Trump shrugged off Obama’s criticism, saying on Twitter that the
former president had only “47 people” at his event.

“No energy, but still better than Joe!” he quipped.

And he shrugged off polls which continue to show his Democratic
rival Biden leading the race.

“They want to depress you,” he said of the political and media
outlets reporting the numbers. “These polls are much better than four
years ago.”

“This election is a choice between a Trump super-recovery and a
Biden depression,” he told supporters under a hot sun in North
Carolina, highlighting promises of a cure to Covid-19 and a rapid
economic recovery.

Biden has a firm lead in national polls, and narrower leads in many
battleground states like Florida that typically decide the winner of
US presidential elections.

But Democrats are not about to forget the stunning upset Trump
pulled off in 2016 when he defeated Hillary Clinton, and Biden worked
to chip away at Trump supporters Saturday.

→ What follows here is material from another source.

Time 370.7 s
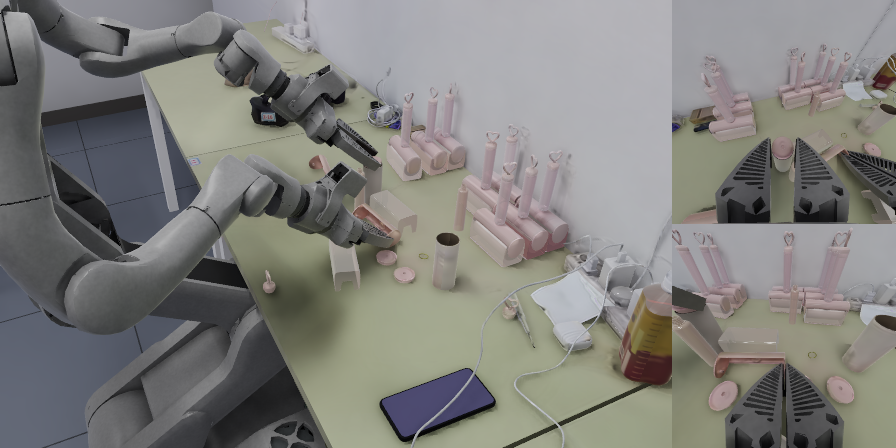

“I understand why some people voted for Donald Trump, they believe
they weren’t seen, or being respected or heard… I get it. But then
he got elected, he immediately forgot the Forgotten Man,” he said at a
second rally in Dallas, Pennsylvania.

“You know, you’ll be seen and you’re heard and respected by me…
if elected president, there’ll be no red states or blue states, only
the United States,” he said.

Trump’s current grueling travels aim to repeat his 2016 feat.

Earlier Saturday, Trump cast his own vote at a public library in
Florida, telling reporters with a smile: “I voted for a guy named
Trump.”

He thus became one of nearly 55 million Americans to cast early
ballots in a year when the coronavirus has made in-person voting
problematic.

Campaigning at a frenetic pace, Trump then hop-scotched from North
Carolina to Ohio, and later to Wisconsin, where he doubled down on his
optimism, repeating claims that the country is “rounding the turn” of
the pandemic.

Referring to earlier comments by Biden warning of a “dark winter”
with Covid-19, Trump said he thought his rival was “very dark.”

“They say you sound too optimistic,” he added of himself. “That’s
right, because I love this country. We’re optimists… Our country
next year will be greater than ever before.”